So far I wrote proofs by contradiction in the following style in Isabelle (using a pattern by Jeremy Siek):
lemma "<expression>"
proof -
{
assume "¬ <expression>"
then have False sorry
}
then show ?thesis by blast
qed
Is there a way that works without the nested raw proof block { ... }?
There is the rule ccontr for classical proofs by contradiction:
have "<expression>"
proof (rule ccontr)
assume "¬ <expression>"
then show False sorry
qed
It may sometimes help to use by contradiction to prove the last step.
There is also the rule classical (which looks less intuitive):
have "<expression>"
proof (rule classical)
assume "¬ <expression>"
then show "<expression>" sorry
qed
For further examples using classical, see $ISABELLE_HOME/src/HOL/Isar_Examples/Drinker.thy
For better understanding of rule classical it can be printed in structured Isar style like this:
print_statement classical
Output:
theorem classical:
obtains "¬ thesis"
Thus the pure evil to intuitionists appears a bit more intuitive: in order to prove some arbitrary thesis, we may assume that its negation holds.

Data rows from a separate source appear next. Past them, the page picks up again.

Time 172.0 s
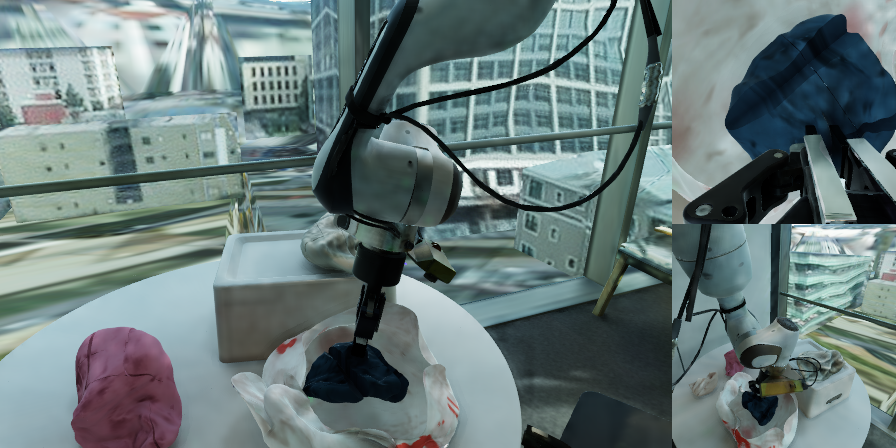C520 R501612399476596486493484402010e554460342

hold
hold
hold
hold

The corresponding canonical proof pattern is this:
notepad
begin
have A
proof (rule classical)
assume "¬ ?thesis"
then show ?thesis sorry
qed
end
Here ?thesis is the concrete thesis of the above claim of A, which may be an arbitrarily complex statement. This quasi abstraction via the abbreviation ?thesis is typical for idiomatic Isar, to emphasize the structure of reasoning.